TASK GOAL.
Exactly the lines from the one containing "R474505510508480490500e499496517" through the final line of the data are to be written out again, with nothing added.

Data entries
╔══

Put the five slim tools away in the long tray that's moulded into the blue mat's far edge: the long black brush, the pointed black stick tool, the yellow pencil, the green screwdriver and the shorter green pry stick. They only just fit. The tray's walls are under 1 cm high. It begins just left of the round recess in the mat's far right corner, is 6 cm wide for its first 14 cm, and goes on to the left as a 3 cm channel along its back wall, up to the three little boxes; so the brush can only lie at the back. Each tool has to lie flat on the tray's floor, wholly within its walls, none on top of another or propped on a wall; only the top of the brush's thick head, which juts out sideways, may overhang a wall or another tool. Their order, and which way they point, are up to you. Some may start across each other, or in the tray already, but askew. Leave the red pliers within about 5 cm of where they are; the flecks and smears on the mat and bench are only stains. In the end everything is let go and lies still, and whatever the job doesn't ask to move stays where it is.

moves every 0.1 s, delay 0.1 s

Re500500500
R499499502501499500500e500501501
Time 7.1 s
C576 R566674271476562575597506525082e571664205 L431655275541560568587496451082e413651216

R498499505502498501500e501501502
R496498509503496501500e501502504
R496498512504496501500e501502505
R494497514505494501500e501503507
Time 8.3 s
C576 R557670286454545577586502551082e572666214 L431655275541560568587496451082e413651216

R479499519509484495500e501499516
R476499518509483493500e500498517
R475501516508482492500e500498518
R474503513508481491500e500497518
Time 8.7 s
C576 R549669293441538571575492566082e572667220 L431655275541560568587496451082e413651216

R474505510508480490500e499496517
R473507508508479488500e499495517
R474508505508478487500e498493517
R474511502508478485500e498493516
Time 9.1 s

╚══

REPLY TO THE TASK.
R474505510508480490500e499496517
R473507508508479488500e499495517
R474508505508478487500e498493517
R474511502508478485500e498493516
Time 9.1 s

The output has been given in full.